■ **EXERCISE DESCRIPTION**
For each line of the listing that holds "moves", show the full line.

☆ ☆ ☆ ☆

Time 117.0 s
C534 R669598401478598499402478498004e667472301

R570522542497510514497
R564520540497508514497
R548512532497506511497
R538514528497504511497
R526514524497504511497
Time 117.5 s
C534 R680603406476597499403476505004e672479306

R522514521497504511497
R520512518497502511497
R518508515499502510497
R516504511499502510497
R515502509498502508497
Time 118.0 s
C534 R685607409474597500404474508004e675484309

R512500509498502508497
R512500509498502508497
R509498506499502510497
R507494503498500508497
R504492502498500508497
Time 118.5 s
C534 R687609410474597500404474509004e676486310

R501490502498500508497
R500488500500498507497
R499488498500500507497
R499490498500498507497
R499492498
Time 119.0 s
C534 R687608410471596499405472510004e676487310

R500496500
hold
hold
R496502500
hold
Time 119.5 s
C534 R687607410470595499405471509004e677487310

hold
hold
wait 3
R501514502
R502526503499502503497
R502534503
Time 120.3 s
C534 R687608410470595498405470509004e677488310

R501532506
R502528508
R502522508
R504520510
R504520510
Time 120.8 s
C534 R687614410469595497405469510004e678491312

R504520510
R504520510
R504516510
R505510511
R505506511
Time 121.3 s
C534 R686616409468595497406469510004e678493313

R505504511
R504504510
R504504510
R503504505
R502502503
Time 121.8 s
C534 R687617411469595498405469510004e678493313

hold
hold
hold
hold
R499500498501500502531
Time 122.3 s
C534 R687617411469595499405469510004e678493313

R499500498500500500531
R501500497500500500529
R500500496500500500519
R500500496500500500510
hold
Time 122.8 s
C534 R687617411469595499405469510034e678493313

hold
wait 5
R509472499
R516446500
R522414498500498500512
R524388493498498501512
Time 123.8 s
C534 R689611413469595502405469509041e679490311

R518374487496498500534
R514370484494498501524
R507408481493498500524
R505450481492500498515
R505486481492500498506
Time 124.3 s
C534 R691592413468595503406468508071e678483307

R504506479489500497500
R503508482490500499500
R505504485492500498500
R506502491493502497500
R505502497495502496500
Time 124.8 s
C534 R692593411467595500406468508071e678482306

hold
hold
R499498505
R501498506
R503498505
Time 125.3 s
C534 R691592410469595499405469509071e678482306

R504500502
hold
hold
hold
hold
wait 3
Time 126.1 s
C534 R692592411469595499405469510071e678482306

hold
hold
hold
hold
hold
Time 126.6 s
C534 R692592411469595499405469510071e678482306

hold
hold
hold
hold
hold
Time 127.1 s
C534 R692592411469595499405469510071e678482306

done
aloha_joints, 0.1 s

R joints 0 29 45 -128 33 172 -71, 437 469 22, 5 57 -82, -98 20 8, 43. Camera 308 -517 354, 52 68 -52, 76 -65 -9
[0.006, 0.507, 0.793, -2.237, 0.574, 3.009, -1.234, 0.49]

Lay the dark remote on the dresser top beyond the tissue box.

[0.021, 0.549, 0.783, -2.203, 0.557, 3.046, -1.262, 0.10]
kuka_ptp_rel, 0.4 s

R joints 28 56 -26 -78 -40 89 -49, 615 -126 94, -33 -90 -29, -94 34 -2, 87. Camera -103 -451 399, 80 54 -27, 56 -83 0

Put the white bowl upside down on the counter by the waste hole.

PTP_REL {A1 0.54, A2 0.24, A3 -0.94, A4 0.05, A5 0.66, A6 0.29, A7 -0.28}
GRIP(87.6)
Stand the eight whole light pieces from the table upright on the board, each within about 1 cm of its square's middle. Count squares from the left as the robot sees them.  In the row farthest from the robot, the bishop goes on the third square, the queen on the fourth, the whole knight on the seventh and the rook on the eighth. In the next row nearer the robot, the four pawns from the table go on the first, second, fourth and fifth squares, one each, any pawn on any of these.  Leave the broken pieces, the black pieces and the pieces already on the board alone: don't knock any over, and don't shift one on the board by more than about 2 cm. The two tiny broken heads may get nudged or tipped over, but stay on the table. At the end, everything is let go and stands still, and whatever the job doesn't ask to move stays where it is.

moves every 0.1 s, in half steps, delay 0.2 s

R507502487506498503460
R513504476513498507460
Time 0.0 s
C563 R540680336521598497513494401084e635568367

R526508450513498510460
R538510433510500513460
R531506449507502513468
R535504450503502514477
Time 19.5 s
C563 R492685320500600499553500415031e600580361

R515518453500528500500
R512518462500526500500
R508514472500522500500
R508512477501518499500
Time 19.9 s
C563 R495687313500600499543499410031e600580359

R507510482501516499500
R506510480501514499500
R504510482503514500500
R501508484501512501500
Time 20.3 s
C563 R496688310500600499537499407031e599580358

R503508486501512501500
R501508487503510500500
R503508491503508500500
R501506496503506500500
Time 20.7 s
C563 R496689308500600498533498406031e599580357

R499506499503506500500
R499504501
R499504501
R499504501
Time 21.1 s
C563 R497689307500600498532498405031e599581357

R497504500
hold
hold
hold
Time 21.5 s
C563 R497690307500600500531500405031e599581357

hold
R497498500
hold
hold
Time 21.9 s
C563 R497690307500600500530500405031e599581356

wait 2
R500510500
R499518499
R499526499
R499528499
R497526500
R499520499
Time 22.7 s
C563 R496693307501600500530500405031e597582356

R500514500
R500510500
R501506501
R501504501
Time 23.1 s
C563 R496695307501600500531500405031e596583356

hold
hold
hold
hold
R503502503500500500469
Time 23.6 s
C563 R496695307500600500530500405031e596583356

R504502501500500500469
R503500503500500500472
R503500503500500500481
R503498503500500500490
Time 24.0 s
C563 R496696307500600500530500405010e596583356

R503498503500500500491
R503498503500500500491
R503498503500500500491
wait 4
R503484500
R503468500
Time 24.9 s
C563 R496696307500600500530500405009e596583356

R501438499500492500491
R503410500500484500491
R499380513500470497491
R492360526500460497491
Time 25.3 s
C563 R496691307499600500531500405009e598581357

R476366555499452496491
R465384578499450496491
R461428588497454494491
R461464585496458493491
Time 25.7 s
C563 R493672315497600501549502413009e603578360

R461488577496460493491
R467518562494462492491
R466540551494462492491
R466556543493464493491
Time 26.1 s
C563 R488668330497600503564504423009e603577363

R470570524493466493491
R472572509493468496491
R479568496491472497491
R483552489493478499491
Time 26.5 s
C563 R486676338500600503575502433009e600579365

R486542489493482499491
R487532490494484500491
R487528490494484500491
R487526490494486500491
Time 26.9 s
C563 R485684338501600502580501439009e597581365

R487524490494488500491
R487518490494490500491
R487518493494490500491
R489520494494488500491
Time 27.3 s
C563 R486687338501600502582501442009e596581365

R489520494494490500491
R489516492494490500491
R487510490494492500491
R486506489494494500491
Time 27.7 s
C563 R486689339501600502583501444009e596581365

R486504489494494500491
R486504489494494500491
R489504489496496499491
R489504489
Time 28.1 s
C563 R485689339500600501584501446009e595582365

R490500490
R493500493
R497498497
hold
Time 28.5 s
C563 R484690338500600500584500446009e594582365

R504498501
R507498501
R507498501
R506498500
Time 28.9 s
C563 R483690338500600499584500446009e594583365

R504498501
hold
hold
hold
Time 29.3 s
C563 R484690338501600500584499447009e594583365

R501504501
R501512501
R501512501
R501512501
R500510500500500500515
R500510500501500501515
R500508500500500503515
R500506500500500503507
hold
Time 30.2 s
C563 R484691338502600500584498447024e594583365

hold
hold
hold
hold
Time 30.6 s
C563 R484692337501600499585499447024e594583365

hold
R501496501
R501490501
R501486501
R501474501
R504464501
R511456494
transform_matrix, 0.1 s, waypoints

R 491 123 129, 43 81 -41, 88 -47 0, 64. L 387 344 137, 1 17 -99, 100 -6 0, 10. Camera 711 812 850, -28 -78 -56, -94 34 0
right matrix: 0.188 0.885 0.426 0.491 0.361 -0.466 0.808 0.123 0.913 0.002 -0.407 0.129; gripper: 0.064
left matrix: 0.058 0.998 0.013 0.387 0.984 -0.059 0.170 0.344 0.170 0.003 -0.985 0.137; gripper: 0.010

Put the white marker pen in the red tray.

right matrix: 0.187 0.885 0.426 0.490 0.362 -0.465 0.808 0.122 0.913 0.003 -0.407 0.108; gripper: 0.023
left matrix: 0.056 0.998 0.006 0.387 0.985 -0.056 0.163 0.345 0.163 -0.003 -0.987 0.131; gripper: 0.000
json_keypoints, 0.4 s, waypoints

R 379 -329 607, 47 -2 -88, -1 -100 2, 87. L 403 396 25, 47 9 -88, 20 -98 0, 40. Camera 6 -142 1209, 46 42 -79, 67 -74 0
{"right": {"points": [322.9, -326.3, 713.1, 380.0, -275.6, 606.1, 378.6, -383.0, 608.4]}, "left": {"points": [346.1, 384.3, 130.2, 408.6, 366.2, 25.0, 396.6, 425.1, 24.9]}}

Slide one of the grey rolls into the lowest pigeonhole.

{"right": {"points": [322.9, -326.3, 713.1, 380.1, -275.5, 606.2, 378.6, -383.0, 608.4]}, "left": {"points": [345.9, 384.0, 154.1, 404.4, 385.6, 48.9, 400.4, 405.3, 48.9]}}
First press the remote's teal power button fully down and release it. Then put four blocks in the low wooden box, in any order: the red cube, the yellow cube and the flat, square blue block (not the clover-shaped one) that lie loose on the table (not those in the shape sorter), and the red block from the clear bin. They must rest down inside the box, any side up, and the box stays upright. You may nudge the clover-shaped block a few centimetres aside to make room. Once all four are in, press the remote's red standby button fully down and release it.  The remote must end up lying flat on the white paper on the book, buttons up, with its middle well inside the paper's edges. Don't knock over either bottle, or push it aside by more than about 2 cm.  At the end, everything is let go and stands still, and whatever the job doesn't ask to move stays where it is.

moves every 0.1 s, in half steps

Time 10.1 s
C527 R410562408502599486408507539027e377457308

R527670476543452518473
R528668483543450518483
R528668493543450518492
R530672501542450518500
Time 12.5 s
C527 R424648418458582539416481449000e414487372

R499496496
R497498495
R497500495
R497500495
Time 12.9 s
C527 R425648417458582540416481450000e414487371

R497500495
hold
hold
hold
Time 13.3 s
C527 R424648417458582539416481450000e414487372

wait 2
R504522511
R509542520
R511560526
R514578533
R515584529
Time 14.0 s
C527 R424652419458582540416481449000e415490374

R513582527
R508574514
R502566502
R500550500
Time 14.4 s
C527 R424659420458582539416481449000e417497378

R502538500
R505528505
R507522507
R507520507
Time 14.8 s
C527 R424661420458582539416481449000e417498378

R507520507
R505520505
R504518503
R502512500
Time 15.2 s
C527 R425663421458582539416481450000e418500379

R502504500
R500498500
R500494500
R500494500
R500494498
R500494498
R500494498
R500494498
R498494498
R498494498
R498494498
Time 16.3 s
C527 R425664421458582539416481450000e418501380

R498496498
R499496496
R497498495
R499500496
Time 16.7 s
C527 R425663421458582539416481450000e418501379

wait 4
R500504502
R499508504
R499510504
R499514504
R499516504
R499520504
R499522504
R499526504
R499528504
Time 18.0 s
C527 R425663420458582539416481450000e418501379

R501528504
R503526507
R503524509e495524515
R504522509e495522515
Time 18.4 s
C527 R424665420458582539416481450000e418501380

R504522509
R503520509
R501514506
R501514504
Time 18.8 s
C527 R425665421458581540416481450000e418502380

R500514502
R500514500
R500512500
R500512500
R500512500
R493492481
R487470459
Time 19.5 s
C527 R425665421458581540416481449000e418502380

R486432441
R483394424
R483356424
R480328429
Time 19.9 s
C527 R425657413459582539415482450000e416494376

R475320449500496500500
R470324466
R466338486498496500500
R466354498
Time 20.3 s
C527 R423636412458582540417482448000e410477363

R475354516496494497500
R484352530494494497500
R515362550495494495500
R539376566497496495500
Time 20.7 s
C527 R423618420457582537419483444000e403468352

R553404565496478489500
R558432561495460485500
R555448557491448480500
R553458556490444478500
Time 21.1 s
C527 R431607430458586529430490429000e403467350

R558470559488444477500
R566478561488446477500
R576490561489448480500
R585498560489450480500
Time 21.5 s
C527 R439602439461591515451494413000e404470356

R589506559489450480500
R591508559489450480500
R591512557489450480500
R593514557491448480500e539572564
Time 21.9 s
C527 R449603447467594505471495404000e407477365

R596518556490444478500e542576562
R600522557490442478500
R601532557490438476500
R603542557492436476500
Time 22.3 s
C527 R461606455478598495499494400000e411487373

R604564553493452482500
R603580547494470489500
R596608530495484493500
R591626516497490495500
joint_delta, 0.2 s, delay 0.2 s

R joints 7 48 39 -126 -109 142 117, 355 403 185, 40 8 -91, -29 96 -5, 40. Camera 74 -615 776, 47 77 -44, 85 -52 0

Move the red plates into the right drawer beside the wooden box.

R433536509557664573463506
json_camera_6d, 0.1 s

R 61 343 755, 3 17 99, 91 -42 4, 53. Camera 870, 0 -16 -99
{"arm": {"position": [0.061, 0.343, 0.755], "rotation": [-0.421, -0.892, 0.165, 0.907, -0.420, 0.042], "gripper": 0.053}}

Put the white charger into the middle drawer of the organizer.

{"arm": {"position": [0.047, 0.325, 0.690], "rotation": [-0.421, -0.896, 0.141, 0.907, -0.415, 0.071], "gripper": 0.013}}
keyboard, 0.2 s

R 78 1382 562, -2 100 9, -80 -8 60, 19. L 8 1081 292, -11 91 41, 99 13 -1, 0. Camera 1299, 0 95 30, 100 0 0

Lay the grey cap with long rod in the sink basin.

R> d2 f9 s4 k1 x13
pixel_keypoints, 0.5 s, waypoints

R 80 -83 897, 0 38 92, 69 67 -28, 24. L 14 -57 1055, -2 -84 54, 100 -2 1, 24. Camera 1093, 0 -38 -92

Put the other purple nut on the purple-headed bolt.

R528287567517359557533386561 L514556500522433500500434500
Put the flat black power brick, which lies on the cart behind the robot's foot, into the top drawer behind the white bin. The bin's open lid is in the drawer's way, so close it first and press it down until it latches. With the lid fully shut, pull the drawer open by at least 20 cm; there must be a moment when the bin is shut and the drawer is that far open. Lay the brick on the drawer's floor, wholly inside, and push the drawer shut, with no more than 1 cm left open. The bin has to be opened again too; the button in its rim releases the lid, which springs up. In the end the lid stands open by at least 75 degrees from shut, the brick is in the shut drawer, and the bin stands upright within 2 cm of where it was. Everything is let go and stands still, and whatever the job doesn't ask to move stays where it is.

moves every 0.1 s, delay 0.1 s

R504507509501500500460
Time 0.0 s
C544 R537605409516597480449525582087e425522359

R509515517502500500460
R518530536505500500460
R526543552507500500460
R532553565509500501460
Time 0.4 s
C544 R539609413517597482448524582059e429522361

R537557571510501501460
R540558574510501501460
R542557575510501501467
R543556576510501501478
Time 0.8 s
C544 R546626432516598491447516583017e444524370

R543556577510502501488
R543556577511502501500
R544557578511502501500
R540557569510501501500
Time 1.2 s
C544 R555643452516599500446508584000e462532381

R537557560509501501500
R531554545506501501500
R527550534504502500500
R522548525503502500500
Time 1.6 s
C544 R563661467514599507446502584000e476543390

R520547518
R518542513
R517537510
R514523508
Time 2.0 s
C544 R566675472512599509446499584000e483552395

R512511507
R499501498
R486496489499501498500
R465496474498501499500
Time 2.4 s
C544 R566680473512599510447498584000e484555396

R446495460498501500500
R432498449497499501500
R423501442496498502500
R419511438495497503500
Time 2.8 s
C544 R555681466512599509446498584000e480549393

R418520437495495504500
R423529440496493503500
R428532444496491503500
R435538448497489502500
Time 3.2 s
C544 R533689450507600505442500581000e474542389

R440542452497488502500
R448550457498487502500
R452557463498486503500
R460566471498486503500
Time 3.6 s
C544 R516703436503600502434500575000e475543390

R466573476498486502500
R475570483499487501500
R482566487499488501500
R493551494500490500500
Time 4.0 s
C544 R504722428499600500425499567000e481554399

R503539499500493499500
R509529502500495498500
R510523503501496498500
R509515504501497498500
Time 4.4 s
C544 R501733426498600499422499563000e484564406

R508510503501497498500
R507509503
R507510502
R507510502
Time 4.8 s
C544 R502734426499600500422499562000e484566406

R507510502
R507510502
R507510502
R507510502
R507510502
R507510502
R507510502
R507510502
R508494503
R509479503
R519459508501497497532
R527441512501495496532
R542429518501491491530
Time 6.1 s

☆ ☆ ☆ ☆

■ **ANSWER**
moves every 0.1 s, in half steps, delay 0.2 s
moves every 0.1 s, in half steps
moves every 0.1 s, delay 0.1 s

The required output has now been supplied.